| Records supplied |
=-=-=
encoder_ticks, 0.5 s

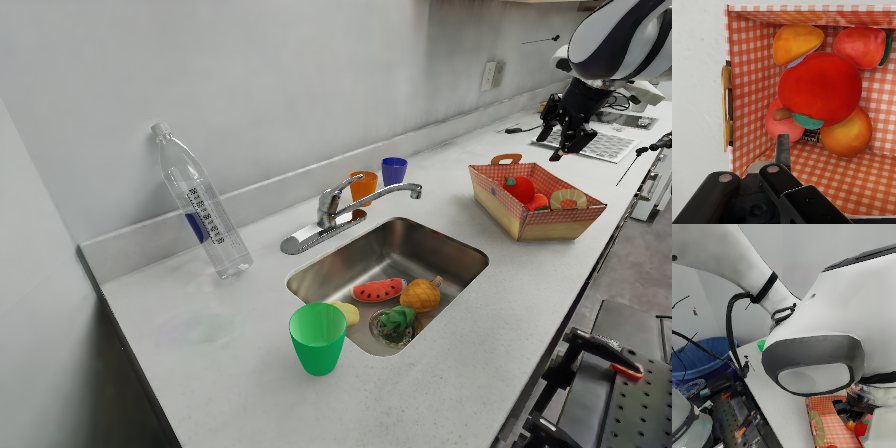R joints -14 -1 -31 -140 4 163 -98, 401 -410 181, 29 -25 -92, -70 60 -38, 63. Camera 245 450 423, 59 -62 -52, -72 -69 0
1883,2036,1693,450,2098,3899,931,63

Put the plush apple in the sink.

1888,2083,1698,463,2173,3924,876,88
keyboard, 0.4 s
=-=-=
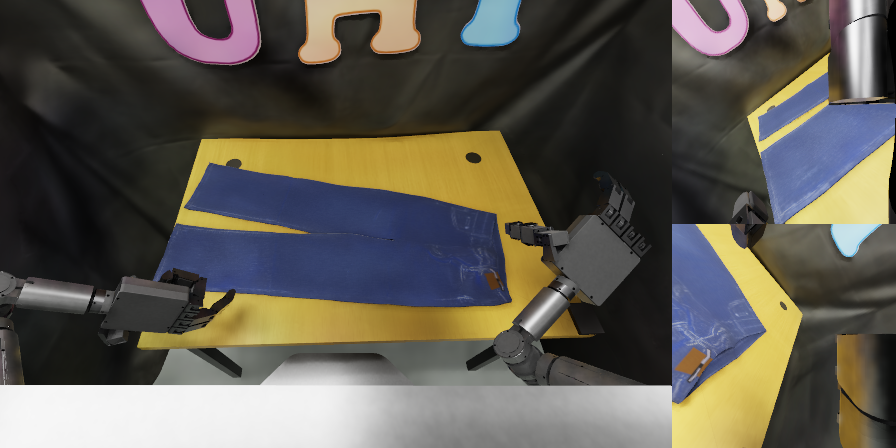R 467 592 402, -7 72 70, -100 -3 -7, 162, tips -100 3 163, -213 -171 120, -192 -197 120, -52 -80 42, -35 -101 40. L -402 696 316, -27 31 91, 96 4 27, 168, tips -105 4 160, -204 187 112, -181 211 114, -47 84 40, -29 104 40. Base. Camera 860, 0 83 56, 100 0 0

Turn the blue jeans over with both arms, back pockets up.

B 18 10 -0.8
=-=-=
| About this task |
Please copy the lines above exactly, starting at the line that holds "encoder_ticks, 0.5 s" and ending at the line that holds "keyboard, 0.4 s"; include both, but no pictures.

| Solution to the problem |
encoder_ticks, 0.5 s

R joints -14 -1 -31 -140 4 163 -98, 401 -410 181, 29 -25 -92, -70 60 -38, 63. Camera 245 450 423, 59 -62 -52, -72 -69 0
1883,2036,1693,450,2098,3899,931,63

Put the plush apple in the sink.

1888,2083,1698,463,2173,3924,876,88
keyboard, 0.4 s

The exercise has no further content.